Mt Baker – North Ridge

Season – July and August

Time for climb – 4 days

Difficulty – ice steps to 80 degrees, lots 20-30 degree snow, glacier travel

Max Guide/Climber ratio 2:1

Open to 13-Day and Ice Course graduates

Arguably the best technical snow and ice climb in Washington. The North Ridge is a big route comprised of a complicated approach on the heavily crevassed Coleman glacier, steep snow for thousands of feet, some steep ice steps to get over a serac and then dealing with the upper bergschrund. We descend down the Coleman-Deming route for a traverse of the mountain back to camp. This is a committing climb but the rewards are high, views are excellent and the memory will last forever. People wishing to participate in this climb must have taken the long ice course and be willing for the hard work that this route demands. Itinerary; camp on first day, review ice climbing in some seracs on the second, climb on the third day (long day), hike out on the fourth.


Longer trips

Classics of Boston Basin – Boston Basin is a veritable alpine climber’s playground. This area hosts fine granite peaks with varying technical demands and a fun glacier / scramble climb. Spend 4 or 5 days in this wonderful basin and climb 3 of the best routes in the area. From one camp, you can do a glacier climb up Sahale Peak, alpine rock of Sharkfin Tower and west ridge of Forbidden Peak. (all detailed above)

Open to 13-Day and Rock Course graduates.

Traverses –

Torment-Forbidden Traverse

Season- June through August
Time for climb- 4 days
Difficulty- glacier travel, steep snow, mid 5th class rock climbing, very long days
Max Guide/Client ratio- 1:1
Open to 13-Day and Rock Course graduates. + 6-Day graduates.

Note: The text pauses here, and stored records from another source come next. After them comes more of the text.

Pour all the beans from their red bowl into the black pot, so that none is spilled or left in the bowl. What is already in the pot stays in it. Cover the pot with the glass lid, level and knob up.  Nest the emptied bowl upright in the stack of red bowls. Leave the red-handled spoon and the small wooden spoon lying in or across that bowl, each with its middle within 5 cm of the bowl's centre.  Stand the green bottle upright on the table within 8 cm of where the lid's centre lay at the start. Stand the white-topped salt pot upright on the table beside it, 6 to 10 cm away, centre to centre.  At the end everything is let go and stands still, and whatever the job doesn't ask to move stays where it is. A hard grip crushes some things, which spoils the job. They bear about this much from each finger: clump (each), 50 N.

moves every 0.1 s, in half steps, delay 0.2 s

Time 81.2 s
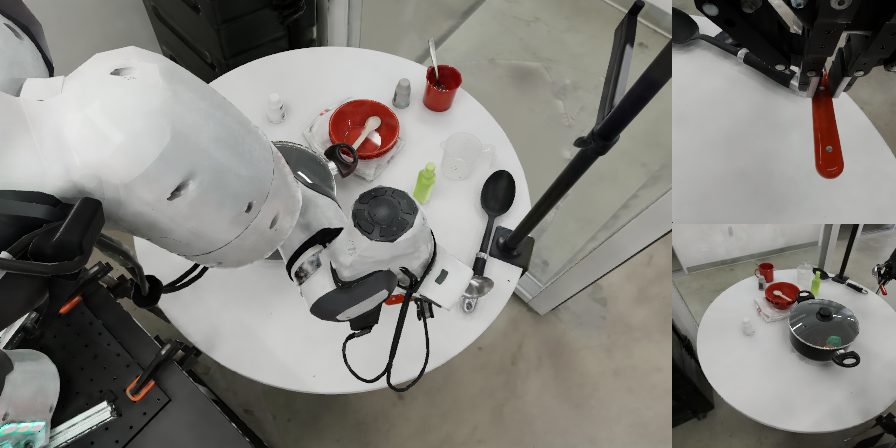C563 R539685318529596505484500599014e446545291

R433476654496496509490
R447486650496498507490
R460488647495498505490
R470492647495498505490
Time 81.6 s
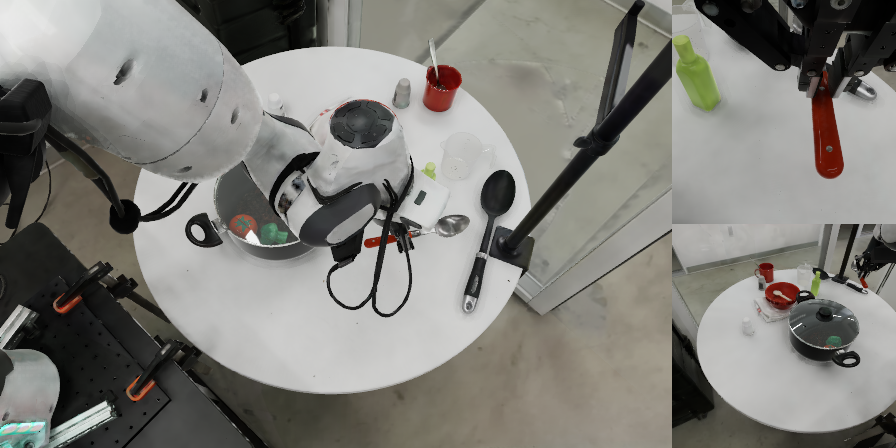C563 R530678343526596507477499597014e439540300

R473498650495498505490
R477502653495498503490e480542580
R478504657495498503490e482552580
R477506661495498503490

Take the crown jewel of the Boston Basin area and add more of the same sound rock and exposed ridgeline. The Torment-Forbidden Traverse has quickly become a North Cascades classic with the Northwest’s Jim Nelson contributing it to the well known compilation “50 Favorite Climbs of North America”. The route is on sound granite with beautiful views and lots of exposure both on the rock and snow/ice sections.

The traverse requires that climbers utilize a wide range of alpine skills making it a true mountaineer’s outing of committing nature. Steep and exposed snow and rock are encountered but with manageable technical difficulty. The route begins by approaching to the south ridge of Mt. Torment. After ascending Mt. Torment the route then drops to a low notch to gain the ridgeline that spans towards Forbidden. The route continues along the ridgeline dropping at times to steep snow/ice and eventually joins the west ridge of Forbidden (see previous). The are several descent options.